Picture this: It's 1995. You're running an e-commerce site with CGI scripts and flat files. You have one widget left in stock. Two users click "Buy Now" at the exact same moment.

The Race Condition

# User A's CGI script
qty=$(grep 'widget_42' inventory.txt | cut -f2)  # Reads: 1
# User B's CGI script runs here!
qty=$(grep 'widget_42' inventory.txt | cut -f2)  # Also reads: 1

# User A writes
echo "widget_42\t0" > inventory.txt
# User B writes
echo "widget_42\t0" > inventory.txt

# Result: You just sold 2 widgets but only had 1!

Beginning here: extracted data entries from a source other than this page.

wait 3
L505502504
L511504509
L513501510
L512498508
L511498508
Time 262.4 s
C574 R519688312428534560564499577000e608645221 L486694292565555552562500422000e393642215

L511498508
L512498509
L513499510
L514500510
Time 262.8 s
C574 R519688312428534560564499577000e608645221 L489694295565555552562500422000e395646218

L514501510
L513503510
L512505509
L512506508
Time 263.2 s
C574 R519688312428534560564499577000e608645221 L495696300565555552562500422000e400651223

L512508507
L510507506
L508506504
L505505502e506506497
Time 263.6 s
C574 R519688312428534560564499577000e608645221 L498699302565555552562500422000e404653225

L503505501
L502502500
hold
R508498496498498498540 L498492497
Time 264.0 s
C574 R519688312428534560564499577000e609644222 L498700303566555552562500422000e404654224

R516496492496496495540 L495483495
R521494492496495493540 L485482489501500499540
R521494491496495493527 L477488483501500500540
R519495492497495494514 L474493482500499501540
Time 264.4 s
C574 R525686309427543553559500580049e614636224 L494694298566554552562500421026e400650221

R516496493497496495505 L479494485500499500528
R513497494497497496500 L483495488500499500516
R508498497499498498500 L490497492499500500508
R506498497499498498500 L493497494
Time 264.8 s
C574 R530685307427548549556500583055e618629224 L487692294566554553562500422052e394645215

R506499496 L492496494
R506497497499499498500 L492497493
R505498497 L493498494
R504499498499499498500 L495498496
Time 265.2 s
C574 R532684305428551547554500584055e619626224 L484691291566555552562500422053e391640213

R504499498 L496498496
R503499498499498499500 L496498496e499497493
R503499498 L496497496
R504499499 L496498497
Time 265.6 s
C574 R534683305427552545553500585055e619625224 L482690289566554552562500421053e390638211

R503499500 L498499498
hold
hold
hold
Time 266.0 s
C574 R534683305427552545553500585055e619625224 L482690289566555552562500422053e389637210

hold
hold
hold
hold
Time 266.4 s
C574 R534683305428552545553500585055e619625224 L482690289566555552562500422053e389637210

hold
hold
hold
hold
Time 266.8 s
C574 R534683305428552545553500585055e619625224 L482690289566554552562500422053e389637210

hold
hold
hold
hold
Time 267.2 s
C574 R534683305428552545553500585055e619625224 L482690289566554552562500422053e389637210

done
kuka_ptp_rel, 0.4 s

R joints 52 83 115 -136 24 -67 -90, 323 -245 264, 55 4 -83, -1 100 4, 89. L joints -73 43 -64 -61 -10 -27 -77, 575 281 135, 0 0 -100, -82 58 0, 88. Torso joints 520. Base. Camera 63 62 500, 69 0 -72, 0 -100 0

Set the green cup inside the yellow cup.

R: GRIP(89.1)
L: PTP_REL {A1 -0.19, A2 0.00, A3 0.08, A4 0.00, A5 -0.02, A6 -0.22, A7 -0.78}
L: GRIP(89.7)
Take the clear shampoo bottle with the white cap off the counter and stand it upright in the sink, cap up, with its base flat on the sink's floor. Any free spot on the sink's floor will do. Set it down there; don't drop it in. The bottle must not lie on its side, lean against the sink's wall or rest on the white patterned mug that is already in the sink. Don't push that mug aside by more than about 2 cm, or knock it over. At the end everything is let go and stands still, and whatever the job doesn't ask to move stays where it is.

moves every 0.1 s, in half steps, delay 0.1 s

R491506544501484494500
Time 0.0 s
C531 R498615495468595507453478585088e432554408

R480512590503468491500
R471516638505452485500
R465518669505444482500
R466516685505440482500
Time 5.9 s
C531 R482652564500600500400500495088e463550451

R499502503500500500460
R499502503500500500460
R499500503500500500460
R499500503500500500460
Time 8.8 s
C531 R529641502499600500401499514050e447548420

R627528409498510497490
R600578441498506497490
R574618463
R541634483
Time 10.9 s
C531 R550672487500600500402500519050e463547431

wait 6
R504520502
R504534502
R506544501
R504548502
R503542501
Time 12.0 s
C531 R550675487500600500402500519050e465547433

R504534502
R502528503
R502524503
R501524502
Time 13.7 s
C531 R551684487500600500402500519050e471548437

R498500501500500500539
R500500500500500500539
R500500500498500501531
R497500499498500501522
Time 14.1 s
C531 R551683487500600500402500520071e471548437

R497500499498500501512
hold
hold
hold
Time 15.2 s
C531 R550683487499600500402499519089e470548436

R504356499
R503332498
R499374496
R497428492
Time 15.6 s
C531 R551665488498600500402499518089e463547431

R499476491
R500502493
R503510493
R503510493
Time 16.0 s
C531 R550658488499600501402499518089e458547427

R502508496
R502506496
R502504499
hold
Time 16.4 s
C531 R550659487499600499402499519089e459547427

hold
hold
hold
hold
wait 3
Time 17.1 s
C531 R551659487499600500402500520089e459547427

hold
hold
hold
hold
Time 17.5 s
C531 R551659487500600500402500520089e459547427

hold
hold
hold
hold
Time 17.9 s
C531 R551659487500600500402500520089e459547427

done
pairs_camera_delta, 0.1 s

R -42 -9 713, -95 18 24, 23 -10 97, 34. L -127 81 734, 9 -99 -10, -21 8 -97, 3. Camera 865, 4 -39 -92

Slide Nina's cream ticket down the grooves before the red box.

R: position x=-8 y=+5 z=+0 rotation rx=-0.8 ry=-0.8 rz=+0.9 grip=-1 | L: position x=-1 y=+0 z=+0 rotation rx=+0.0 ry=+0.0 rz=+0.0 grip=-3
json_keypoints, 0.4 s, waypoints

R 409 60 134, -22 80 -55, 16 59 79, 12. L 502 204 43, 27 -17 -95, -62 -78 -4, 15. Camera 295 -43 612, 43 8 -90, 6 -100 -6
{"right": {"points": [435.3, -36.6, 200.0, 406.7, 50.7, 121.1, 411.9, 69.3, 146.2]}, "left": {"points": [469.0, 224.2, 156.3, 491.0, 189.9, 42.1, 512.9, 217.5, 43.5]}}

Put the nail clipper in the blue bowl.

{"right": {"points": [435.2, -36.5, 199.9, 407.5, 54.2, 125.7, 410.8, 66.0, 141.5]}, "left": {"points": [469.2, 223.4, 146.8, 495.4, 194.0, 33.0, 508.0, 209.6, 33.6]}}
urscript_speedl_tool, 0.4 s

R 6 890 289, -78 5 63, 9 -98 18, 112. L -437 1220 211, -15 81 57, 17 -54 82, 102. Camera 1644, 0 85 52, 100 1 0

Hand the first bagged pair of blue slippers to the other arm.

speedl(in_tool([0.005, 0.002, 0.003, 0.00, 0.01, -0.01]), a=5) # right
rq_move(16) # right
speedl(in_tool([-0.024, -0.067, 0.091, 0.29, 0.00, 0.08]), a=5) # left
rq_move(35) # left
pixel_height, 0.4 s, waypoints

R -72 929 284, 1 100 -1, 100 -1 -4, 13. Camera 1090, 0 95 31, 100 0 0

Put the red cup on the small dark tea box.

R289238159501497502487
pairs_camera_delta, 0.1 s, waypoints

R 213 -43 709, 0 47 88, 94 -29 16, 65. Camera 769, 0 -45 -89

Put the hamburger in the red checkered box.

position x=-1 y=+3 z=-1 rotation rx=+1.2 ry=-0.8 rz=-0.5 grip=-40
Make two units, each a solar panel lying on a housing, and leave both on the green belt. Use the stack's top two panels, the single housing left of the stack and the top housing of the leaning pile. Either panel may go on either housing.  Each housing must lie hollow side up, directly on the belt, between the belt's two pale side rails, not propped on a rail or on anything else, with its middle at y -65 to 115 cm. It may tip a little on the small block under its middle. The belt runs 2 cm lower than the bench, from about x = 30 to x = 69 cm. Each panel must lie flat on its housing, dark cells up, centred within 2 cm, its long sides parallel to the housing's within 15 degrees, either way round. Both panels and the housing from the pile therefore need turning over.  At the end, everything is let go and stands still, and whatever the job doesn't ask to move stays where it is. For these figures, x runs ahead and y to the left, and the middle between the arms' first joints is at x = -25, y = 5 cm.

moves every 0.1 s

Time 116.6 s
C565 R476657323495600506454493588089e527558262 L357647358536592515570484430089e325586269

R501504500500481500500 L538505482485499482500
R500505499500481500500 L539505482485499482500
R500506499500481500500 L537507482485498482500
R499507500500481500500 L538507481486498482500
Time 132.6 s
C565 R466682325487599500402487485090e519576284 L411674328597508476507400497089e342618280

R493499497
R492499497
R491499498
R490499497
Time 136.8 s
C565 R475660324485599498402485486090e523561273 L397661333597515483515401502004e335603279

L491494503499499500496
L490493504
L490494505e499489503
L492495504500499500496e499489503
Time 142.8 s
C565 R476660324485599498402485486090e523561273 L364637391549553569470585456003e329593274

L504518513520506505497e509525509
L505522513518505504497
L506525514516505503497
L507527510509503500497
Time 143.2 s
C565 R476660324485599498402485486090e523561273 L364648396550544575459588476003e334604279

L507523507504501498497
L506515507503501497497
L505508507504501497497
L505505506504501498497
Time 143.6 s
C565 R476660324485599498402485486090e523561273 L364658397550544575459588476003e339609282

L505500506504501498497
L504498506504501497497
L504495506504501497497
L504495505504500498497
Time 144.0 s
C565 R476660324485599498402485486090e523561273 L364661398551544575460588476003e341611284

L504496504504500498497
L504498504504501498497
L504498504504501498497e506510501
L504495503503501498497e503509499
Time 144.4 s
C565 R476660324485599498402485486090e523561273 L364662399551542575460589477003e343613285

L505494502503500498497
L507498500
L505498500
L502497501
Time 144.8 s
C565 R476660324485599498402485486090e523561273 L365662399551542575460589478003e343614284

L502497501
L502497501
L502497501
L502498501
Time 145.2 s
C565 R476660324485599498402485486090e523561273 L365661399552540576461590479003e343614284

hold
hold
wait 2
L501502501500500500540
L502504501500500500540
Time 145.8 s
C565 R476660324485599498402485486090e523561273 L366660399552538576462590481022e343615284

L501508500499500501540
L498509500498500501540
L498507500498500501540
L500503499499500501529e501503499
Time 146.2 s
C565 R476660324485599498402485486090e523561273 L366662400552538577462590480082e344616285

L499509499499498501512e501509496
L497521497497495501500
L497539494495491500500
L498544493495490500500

This wasn't a theoretical problem. This was happening in production. People were overselling inventory, double-charging credit cards, corrupting order data. The web was getting real traffic, and flat files couldn't handle it.

Why MySQL Won

MySQL (and PostgreSQL, and others) solved this with transactions and row-level locking. The solution was elegant:

The Database Solution

-- User A's transaction
BEGIN;
UPDATE inventory 
SET quantity = quantity - 1 
WHERE product_id = 42 
AND quantity > 0;
-- Returns: 1 row affected
COMMIT;

-- User B's transaction (runs simultaneously)
BEGIN;
UPDATE inventory 
SET quantity = quantity - 1 
WHERE product_id = 42 
AND quantity > 0;
-- Returns: 0 rows affected (no inventory left!)
ROLLBACK;

The database handled the locking, the atomicity, the consistency. It was free (MySQL/PostgreSQL were open source), relatively easy to set up, and it just worked. The trade-off was obvious: add a 100MB daemon and some connection pooling overhead, but never worry about race conditions again.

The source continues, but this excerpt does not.